The New York application of the tax was tested in a 2003 case by Edward Zelinsky, who lives in Connecticut but works as a law professor at Yeshiva University’s Cardozo School of Law in New York. Zelinsky argued he should pay New York income tax on only half of his earnings, because he spends half his teaching and research time in New York and half at home in Connecticut.
But the New York Court of Appeals, the state’s highest court, ruled Zelinsky owed New York income tax on his entire salary. The U.S. Supreme Court declined to hear the case. Connecticut eased things a bit by enacting a reciprocity law in 2019, meaning it doesn’t impose Connecticut income taxes on top of the New York taxes. But New York income taxes can be as high as 8.8% while the top rate in Connecticut is 7%.
Zelinsky expects that his situation will become more common post-pandemic. “Even if you believe that the more extreme [work-at-home] predictions are not true,” he said in a phone interview, “we all agree that there is likely to be more work at home and that this is going to be a serious problem. My litigation in 2003 looks kind of quaint when you see what’s going on today. I think it’s very possible that an awful lot of people are going to get caught in a very messy situation.”
New York state aggressively keeps track of and collects from high-earning employees who are working remotely, said Attorney Liz Pascal, a partner in the New York law firm of Hodgson Russ LLC, and a specialist in state and local tax who has handled remote taxation clients.
The only loopholes, she said, are if workers never set foot in New York for an entire calendar year or if they have a home office that is a “bona fide office of the employer or it’s near some very specialized facilities necessary for your job.” Most remote workers, she said, can’t take advantage of either.
She also expects more remote work in the future. “This is probably going to be particularly an issue for states that have big urban or commercial centers that have a fair number of individuals that live across the border out of state.”
A federal law could solve the problem. A bill from South Dakota Sen. John Thune, a Republican, called the “Mobile Workforce State Income Tax Simplification Act of 2019,” aims to apply income tax to workers in the state where they reside, no matter where their workplace is located. But the bill has gone nowhere. A version passed the House in 2017, but also stalled.

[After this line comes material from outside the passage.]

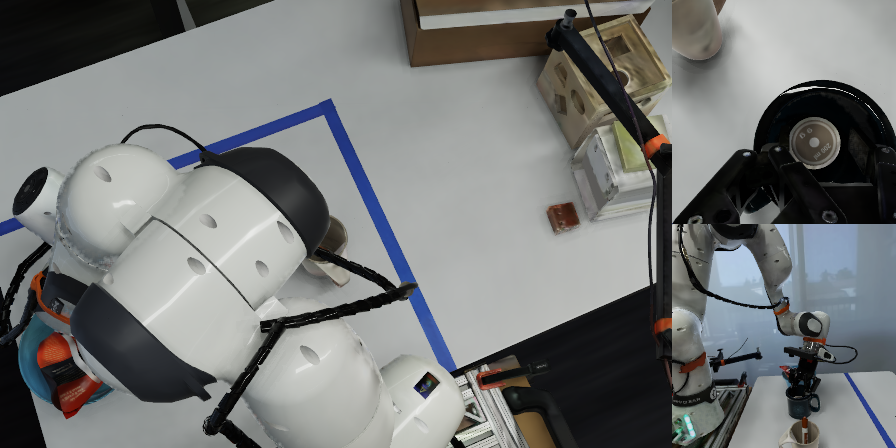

In February, the Arkansas revenue department roiled the legal tax world by issuing an opinion stating that if a person who had been working in Arkansas, but then moved to another state but continued to do the same work — say, a computer programmer — that worker would still be subject to Arkansas income tax.

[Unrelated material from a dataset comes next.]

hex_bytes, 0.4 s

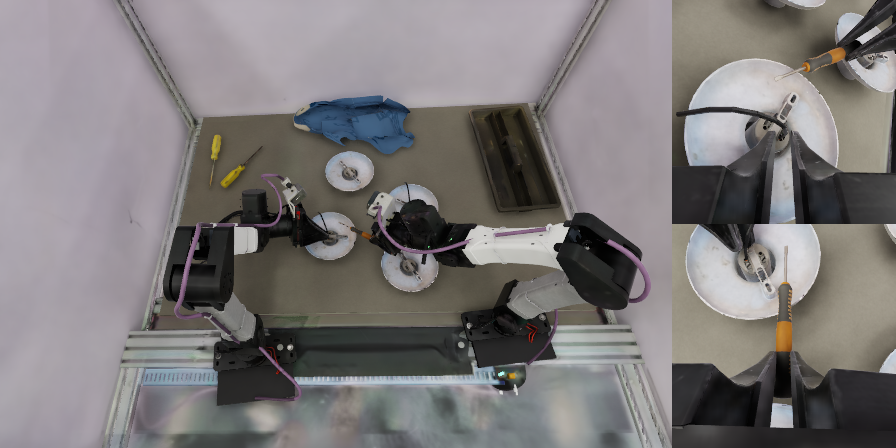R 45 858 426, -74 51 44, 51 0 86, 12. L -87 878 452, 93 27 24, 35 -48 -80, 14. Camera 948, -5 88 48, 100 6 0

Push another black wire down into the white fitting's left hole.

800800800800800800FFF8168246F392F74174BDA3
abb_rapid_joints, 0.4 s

“We determined that in this case, even though he was doing it from another state, he was still programming computers in Arkansas,” said John Theis, legal counsel for the revenue department who wrote the opinion. He said the opinion was written for one circumstance but might apply to others, depending on the particulars.
Theis said the constitutional question is whether the taxpayer is getting anything from the state in which his employer is located. He said while certain benefits, like 911 call response, would not apply to someone working remotely, others, such as worker’s compensation, would be provided by Arkansas.
Elaine S. Povich is a staff writer for Stateline.